Qualche abbinamento : soia a fiocchi (altro non è che l'okara) e peperoni, pomodoro e basilico, pomodoro e melanzane, cipolla zucchine, seitan e latte di soia (una specie di carbonara) ....
Ho fatto recentemente un sugo di finocchi (lessati e poi frullati), cipolle e mandolre tritate grossolanamente ... delizoso!

venerdì 7 gennaio 2011

POLENTA CON SPEZZATINO DI SEITAN

Ieri a pranzo mio marito mi ha preparato questa prelibatezza :)
Ha fatto la polenta (seguendo le dosi che sono scritte dietro la bustina) e uno spezzatino con cipolla, carote, piselli, polpa di pomodoro e pezzetti di seitan.
Ha aggiunto anche la salsa di soia per dare un tocco agrodolce.

CREMA SPALMABILE

 Non sò se avete notato le creme di nocciola in commercio, ma contengono tutte (anche quelle equo e solidali) latte in polvere, l'unica al super è quella della valsoia (che io non apprezzo molto come marca e in più non mi piace comprare prodotti dove ci sia zucchero bianco perchè potrebbe essere sbiancato con ceneri d'ossa animali). Nei negozi di alimentazione naturale qualcosina si trova, ma sono carucce e non sempre vicine a casa.

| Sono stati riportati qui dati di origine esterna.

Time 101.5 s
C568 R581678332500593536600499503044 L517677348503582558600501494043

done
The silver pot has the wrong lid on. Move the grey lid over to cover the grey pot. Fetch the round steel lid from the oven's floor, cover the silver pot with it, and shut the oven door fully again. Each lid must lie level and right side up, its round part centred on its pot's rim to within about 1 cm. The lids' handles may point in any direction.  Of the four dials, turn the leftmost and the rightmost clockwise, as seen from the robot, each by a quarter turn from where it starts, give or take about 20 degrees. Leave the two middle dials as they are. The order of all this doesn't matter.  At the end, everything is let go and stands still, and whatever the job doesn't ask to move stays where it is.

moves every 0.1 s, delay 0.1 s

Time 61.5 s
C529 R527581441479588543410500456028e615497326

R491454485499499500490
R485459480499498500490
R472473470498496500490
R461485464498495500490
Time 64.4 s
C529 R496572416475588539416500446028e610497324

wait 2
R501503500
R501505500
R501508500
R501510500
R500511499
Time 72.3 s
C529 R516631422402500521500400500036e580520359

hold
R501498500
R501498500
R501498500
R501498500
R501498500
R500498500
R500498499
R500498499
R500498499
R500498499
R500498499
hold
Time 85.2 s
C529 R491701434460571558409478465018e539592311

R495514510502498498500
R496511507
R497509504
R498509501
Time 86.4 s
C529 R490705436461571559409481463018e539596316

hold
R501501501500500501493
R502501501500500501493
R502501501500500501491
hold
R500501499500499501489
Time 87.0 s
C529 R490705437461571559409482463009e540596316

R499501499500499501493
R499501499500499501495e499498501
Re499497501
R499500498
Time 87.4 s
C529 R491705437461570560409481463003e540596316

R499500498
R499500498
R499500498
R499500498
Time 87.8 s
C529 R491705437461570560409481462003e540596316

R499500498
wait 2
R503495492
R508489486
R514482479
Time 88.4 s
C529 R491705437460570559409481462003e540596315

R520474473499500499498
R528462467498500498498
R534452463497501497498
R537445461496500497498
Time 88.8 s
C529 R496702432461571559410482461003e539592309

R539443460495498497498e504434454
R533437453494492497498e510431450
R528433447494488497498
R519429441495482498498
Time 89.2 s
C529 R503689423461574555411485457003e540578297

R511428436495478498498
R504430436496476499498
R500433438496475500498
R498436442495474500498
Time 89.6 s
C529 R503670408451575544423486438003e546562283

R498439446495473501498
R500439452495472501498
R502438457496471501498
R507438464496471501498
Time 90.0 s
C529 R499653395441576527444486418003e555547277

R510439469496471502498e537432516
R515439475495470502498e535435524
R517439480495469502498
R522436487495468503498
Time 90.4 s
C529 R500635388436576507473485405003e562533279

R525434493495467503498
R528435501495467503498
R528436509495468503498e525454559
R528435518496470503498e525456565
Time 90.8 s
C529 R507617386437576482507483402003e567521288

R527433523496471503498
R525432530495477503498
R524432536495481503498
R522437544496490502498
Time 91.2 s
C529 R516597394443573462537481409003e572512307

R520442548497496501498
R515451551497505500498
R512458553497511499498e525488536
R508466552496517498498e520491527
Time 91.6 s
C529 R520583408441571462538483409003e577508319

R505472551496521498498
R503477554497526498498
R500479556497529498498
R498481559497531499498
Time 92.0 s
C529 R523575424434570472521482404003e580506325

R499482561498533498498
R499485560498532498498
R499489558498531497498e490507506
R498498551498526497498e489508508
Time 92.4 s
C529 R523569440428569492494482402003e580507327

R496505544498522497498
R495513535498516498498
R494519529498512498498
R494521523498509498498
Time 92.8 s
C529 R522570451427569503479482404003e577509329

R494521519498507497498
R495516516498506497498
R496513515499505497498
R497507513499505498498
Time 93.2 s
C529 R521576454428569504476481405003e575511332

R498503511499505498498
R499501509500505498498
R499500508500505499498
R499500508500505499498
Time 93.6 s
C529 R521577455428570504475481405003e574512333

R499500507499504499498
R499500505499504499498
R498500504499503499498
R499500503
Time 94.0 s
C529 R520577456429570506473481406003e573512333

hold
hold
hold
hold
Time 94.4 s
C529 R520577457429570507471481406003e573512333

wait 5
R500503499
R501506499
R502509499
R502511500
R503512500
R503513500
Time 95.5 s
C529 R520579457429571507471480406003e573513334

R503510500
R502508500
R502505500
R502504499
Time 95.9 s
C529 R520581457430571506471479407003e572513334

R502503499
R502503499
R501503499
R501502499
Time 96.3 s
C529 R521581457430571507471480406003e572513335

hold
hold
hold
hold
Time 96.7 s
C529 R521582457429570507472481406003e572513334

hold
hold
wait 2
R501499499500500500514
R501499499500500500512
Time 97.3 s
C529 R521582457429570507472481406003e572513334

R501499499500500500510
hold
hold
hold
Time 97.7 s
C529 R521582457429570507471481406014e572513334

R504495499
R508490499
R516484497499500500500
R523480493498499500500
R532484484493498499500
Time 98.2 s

Così con poca spesa abbiamo creato la nostra crema.
 Questà è buonissima sulle fette di pane per una colazione/merenda ricca.
Ci occorre:

- malto o sciroppo (io uso quello di mais che è dolcissimo)
- cacao amaro in polvere (o se vi piace la farina di carruba)
- nocciole tritate

Mescolate i tre ingredienti fino a ottenere una crema abbastanza consistente, aggiungete il cacao  e le nocciole tritate poco per volta. Indicativamente 3 cucchiai di sciroppo, 2 cucchiaini di cacao e 2 cucchiaini di nocciole.

giovedì 6 gennaio 2011

RI-UTILIZZO



Avevo a casa dei portabottiglie (piccoli e poco funzionali) li ho usate come "gambe" e inchiodato sopra una mensola, colorato tutto di un bel verde petrolio e ecco un bel mobiletto per la camera.



Ho usato un pezzetto di yuta, cucito un bordo, infilato una stecca di bambù (tipo quelle per sorreggere le piantine nell'orto) e fatto alcune decorazioni (anche se poi con gli orecchini si vedono poco). Mettete un gancino ed è fatto.





Un bicchiere spaiato (io ormai uso solo i bicchieri di plastica perchè i servizi di vetro mi durano troppo poco, se passano dalle mie mani), fateci un portaspazzolini. Potete fare delle decorazioni con colori a rilievo o lasciarlo neutro.



Basta solo un pò di fantasia, se non siete certi della riuscita cominciate con cose che altrimenti buttereste. Tutt'al più finiranno dove erano destinate.